Lo que más me gustaba de la vivienda que nos tenía alquilada es que nunca
la vimos (a la dueña, ya digo que vivía en N. Y., y los del piso le pagábamos
religiosamente a los de la inmobiliaria). En algunas habitaciones colgaban fotos
enmarcadas, originales y firmadas por el autor, de la city. A mis ojos,
acostumbrados a un 1º B, aquella altura de ocho pisos que habitábamos se les
antojaba neoyorkina. Y las fotos contribuían al efecto de hacerme pensar que
estaba en Nueva York-Manhattan, “oh my god, in god we trust!”.

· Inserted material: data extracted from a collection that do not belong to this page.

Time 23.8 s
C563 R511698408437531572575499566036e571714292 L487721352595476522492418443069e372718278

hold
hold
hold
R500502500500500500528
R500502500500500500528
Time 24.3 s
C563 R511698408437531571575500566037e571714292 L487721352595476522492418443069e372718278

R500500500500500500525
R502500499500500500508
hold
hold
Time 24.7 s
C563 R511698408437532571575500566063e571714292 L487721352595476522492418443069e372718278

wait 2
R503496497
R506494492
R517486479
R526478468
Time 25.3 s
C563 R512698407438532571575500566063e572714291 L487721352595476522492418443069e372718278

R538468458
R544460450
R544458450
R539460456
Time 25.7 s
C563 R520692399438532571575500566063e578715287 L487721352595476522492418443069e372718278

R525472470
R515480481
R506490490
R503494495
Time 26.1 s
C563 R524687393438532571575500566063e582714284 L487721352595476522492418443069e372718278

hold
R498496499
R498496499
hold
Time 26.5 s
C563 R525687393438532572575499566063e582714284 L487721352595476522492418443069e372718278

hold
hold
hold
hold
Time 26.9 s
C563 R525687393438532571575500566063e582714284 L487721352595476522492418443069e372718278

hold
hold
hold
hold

Destierro en Manhattan. Refugiados españoles en Norteamérica, es
como mi discurso anterior. Primero de todo, la evocación de un recuerdo. Le
sugiero que haga una prueba, trate de recordar un tiempo pasado (por ejemplo la
infancia), y verá como empiezan aflorando las anécdotas gustosas, el mullido
algodón de los días idealizados, pero luego, como una mala mayonesa terminan
cortándose e incluso se ven infectados por la bacteria de la
salmonelosis.
Cabía esperar que Antonio Ruiz Vilaplana, en su condición
de vencido y exiliado, de hombre que salva el pellejo para dar con sus huesos en
un país lejano y hostil, empezara soltando de la memoria el jugo bilioso, sus
ácidos estomacales (aseguran que más corrosivos que el nítrico), contra los
vencedores revanchistas. Pero lo que miramos asombrados es el desplegable de sus
recuerdos novelados, y que consisten en un retrato fotograma a fotograma del
american way of life de los primeros cuarenta. Por ejemplo a través de la
veneración casi religiosa de los norteamericanos de aquel tiempo por el cine.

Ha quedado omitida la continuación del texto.